Однако пока в Швейцарии, равно как и в США или Швеции, «еще не зашли так далеко», мы можем утверждать, что Швейцария и Индия представляют два разных типа социокультуры, и, следовательно, характерные для этих типов институты выполняют разные функции.
При доминировании и просто при достаточной развитости публично-правовых институтов механизм обеспечения собственности включает в себя, прежде всего, публично-властную защиту и в равной мере распространяется на всех. Но этого нет в посткоммунистической ситуации, когда публично-правовые институты неразвиты, и акторы публичной власти в той или иной мере действуют в своих частных интересах.
Власть-собственность означает, что собственность реально можно защитить в той мере, в которой собственник имеет реальный доступ к публичной власти. Чем выше цена объекта собственности или доходность бизнеса, тем больше вероятность, что правомочия собственника или бизнес контролируются публично-властными акторами. Соответственно, чем выше положение человека в иерархии власти, тем больше вероятность, что его легальные доходы от объектов собственности существенно превышают его вознаграждение за государственную службу.
Посткоммунистическое государство — это все еще “государь-ство” (а не res publica), в котором властные акторы осуществляют полномочия верховного собственника. Создается такая собственность, которая еще не свободна от государственной власти, и такая государственная власть, которая еще не свободна от собственности. Это ситуация, характерная для феодализма.
В такой ситуации гражданское общество в принципе формироваться не может. Государство, выступающее одновременно в роли верховного собственника, может быть только авторитарным.

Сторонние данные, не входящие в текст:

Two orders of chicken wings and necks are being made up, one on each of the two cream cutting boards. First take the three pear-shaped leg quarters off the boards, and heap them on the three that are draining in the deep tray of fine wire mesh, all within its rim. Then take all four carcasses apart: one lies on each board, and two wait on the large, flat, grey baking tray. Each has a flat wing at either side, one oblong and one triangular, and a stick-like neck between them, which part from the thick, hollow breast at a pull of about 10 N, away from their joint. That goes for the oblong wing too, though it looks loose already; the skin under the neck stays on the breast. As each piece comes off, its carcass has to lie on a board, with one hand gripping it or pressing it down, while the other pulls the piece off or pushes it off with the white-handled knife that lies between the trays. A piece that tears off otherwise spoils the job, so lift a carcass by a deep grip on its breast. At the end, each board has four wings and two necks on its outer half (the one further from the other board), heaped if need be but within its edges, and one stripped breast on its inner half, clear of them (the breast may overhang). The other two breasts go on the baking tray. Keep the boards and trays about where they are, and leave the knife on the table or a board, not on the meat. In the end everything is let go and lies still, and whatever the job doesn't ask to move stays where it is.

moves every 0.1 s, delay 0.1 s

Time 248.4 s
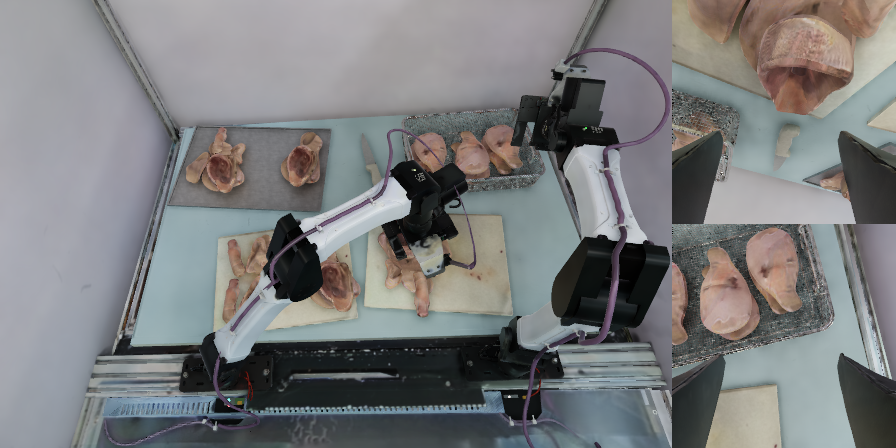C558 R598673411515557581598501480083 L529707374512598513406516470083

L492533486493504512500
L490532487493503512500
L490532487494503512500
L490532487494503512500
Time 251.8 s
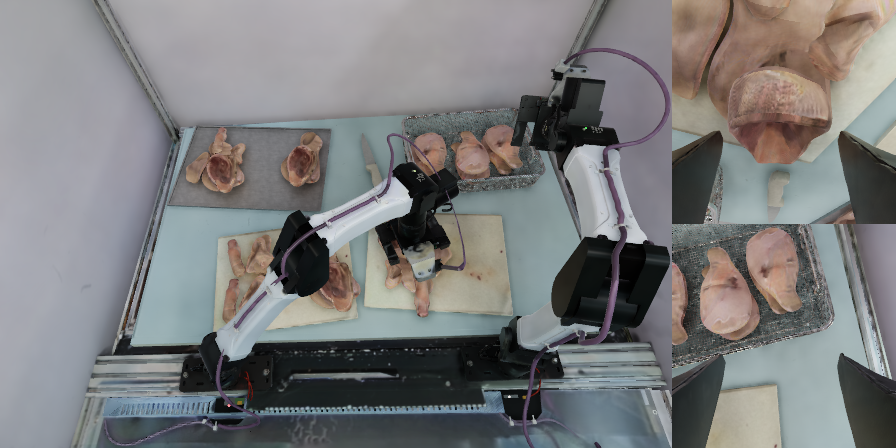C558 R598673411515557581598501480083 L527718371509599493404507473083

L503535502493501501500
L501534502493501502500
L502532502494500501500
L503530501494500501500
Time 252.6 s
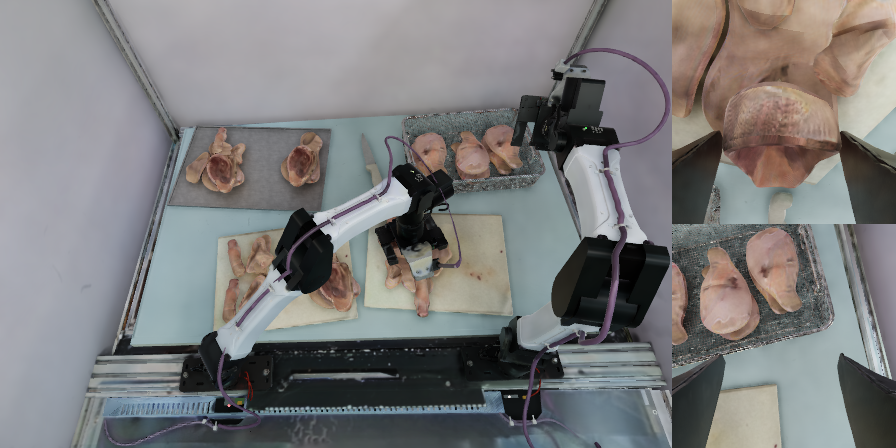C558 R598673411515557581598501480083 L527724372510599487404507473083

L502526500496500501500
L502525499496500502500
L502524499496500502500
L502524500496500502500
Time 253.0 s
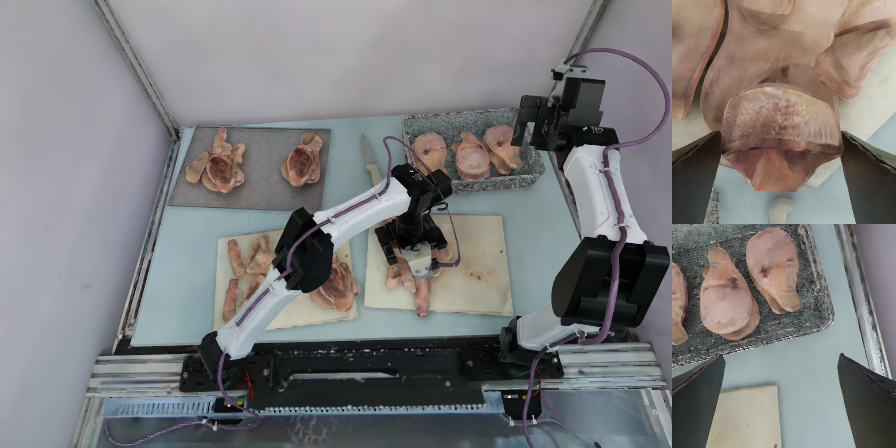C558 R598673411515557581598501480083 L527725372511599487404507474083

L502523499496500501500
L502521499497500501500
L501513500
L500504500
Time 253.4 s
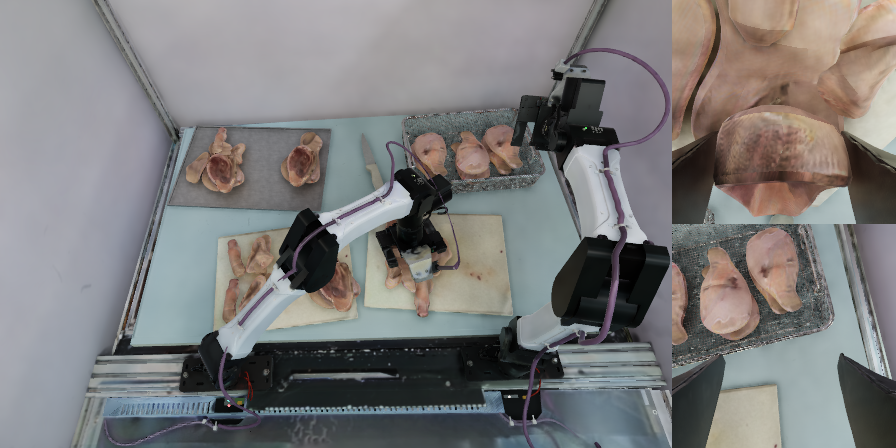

Поэтому либерально-демократические преобразования первых лет после слома социализма закономерно сменяются выстраиванием авторитарного порядка.
Соединение власти и собственности и авторитаризм следует расценивать не как “злой умысел” правящей бюрократии, а как реальность, которая не может быть иной — в силу неразвитости правовой культуры. Эта реальность может быть менее криминальной и репрессивной, но не может быть либерально-демократической.
Посттоталитарная модернизация в неразвитой правовой культуре порождает неофеодализм — общественный строй, при котором признается собственность, но основным субъектом собственности является государство. Такой строй неэффективен даже в сравнении с государственно регулируемым рынком. Когда государство действует как субъект, устанавливающий правила экономической конкуренции, и одновременно как хозяйствующий субъект, оно объективно не может обеспечивать приемлемую конкуренцию.
Переход от коммунизма к социал-капитализму восточного типа может быть успешным, лишь при условии перехода от природоресурсной к производящей экономике. Примером последнего является Япония, которая еще в XIX веке исчерпала свои природные ресурсы и в XX веке оказалась способной адаптировать к своей культуре некоторые западные институты (в Японии конкурируют правовые и традиционные неправовые институты). Наоборот, сохранение природоресурсной экономики делает этот переход невозможным, воспроизводя неофеодализм, который блокирует любую модернизацию до тех пор, пока запасы природных ресурсов позволяют удовлетворять потребности основной массы населения и, особенно, правящих групп.
Сложившиеся в посткоммунистической России публично-властные институты называют природоресурсным государством, поскольку они обеспечивают удовлетворение потребностей за счет эксплуатации природных ресурсов. Это государство характеризуется следующими признаками:
1. Неразделенность государственной власти и собственности. “Власть-собственность” ставит правящие группы вне конкуренции в отношениях с группами, не имеющими доступа к власти, позволяет применять силу за пределами права, нарушать право собственности тех, кто не допущен к власти. Соединение власти и собственности позволяет произвольно распоряжаться в принципе любыми ресурсами общества, мера этого распоряжения определяется наличными административными возможностями централизации ресурсов. Доступ к ресурсам общества получают те, кто служит «государству» (правителю, правящей группе), и сохраняют его лишь до тех пор, пока они ей служат — независимо от размера богатства. «В России знатен тот, с кем я говорю, и пока я с ним говорю» (Павел I). Фактические возможности владения, пользования и распоряжения ресурсами общества базируются здесь не на институте частной собственности, а на должности или на, по существу, вассальной зависимости от правящей группы.